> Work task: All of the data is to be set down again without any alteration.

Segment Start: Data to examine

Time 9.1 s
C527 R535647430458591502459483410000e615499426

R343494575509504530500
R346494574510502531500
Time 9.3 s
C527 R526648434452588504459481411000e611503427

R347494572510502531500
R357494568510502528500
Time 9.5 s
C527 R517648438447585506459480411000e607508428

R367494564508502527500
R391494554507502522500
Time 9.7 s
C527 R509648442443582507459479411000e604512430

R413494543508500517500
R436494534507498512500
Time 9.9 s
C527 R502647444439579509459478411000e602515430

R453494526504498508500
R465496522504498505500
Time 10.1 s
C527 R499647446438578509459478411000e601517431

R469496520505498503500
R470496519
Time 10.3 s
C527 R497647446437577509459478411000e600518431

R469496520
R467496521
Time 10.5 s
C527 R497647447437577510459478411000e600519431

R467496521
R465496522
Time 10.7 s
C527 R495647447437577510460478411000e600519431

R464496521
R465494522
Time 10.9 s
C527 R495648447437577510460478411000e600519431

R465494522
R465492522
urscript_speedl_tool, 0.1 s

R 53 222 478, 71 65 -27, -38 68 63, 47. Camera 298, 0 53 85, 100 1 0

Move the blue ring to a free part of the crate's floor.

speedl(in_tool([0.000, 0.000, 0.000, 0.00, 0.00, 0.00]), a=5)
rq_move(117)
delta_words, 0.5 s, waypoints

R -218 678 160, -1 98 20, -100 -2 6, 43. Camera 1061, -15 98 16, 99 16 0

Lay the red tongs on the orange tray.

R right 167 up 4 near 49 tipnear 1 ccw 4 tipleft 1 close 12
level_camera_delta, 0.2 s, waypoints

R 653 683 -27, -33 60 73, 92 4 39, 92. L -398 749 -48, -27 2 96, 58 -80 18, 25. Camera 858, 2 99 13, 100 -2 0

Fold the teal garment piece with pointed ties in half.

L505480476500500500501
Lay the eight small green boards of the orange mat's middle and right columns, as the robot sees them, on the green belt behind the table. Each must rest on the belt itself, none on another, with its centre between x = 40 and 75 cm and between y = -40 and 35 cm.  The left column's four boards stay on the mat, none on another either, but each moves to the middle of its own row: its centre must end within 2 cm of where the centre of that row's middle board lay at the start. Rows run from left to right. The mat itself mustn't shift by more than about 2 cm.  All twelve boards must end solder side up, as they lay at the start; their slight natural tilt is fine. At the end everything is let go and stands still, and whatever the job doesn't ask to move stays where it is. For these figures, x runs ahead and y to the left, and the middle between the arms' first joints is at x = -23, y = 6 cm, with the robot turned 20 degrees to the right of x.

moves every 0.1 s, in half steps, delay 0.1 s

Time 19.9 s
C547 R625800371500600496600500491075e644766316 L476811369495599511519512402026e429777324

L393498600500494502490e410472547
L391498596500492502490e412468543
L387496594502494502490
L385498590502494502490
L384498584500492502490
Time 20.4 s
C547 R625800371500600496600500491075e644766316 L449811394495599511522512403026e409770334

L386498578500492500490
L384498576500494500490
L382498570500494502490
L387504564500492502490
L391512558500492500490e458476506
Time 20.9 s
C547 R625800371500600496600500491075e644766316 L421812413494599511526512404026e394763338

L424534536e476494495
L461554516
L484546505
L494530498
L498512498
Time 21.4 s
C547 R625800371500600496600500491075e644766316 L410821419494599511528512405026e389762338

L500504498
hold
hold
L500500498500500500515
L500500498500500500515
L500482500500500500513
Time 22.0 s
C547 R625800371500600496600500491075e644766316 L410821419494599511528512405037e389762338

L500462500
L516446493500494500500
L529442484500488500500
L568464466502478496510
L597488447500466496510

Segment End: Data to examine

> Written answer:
Time 9.1 s
C527 R535647430458591502459483410000e615499426

R343494575509504530500
R346494574510502531500
Time 9.3 s
C527 R526648434452588504459481411000e611503427

R347494572510502531500
R357494568510502528500
Time 9.5 s
C527 R517648438447585506459480411000e607508428

R367494564508502527500
R391494554507502522500
Time 9.7 s
C527 R509648442443582507459479411000e604512430

R413494543508500517500
R436494534507498512500
Time 9.9 s
C527 R502647444439579509459478411000e602515430

R453494526504498508500
R465496522504498505500
Time 10.1 s
C527 R499647446438578509459478411000e601517431

R469496520505498503500
R470496519
Time 10.3 s
C527 R497647446437577509459478411000e600518431

R469496520
R467496521
Time 10.5 s
C527 R497647447437577510459478411000e600519431

R467496521
R465496522
Time 10.7 s
C527 R495647447437577510460478411000e600519431

R464496521
R465494522
Time 10.9 s
C527 R495648447437577510460478411000e600519431

R465494522
R465492522
urscript_speedl_tool, 0.1 s

R 53 222 478, 71 65 -27, -38 68 63, 47. Camera 298, 0 53 85, 100 1 0

Move the blue ring to a free part of the crate's floor.

speedl(in_tool([0.000, 0.000, 0.000, 0.00, 0.00, 0.00]), a=5)
rq_move(117)
delta_words, 0.5 s, waypoints

R -218 678 160, -1 98 20, -100 -2 6, 43. Camera 1061, -15 98 16, 99 16 0

Lay the red tongs on the orange tray.

R right 167 up 4 near 49 tipnear 1 ccw 4 tipleft 1 close 12
level_camera_delta, 0.2 s, waypoints

R 653 683 -27, -33 60 73, 92 4 39, 92. L -398 749 -48, -27 2 96, 58 -80 18, 25. Camera 858, 2 99 13, 100 -2 0

Fold the teal garment piece with pointed ties in half.

L505480476500500500501
Lay the eight small green boards of the orange mat's middle and right columns, as the robot sees them, on the green belt behind the table. Each must rest on the belt itself, none on another, with its centre between x = 40 and 75 cm and between y = -40 and 35 cm.  The left column's four boards stay on the mat, none on another either, but each moves to the middle of its own row: its centre must end within 2 cm of where the centre of that row's middle board lay at the start. Rows run from left to right. The mat itself mustn't shift by more than about 2 cm.  All twelve boards must end solder side up, as they lay at the start; their slight natural tilt is fine. At the end everything is let go and stands still, and whatever the job doesn't ask to move stays where it is. For these figures, x runs ahead and y to the left, and the middle between the arms' first joints is at x = -23, y = 6 cm, with the robot turned 20 degrees to the right of x.

moves every 0.1 s, in half steps, delay 0.1 s

Time 19.9 s
C547 R625800371500600496600500491075e644766316 L476811369495599511519512402026e429777324

L393498600500494502490e410472547
L391498596500492502490e412468543
L387496594502494502490
L385498590502494502490
L384498584500492502490
Time 20.4 s
C547 R625800371500600496600500491075e644766316 L449811394495599511522512403026e409770334

L386498578500492500490
L384498576500494500490
L382498570500494502490
L387504564500492502490
L391512558500492500490e458476506
Time 20.9 s
C547 R625800371500600496600500491075e644766316 L421812413494599511526512404026e394763338

L424534536e476494495
L461554516
L484546505
L494530498
L498512498
Time 21.4 s
C547 R625800371500600496600500491075e644766316 L410821419494599511528512405026e389762338

L500504498
hold
hold
L500500498500500500515
L500500498500500500515
L500482500500500500513
Time 22.0 s
C547 R625800371500600496600500491075e644766316 L410821419494599511528512405037e389762338

L500462500
L516446493500494500500
L529442484500488500500
L568464466502478496510
L597488447500466496510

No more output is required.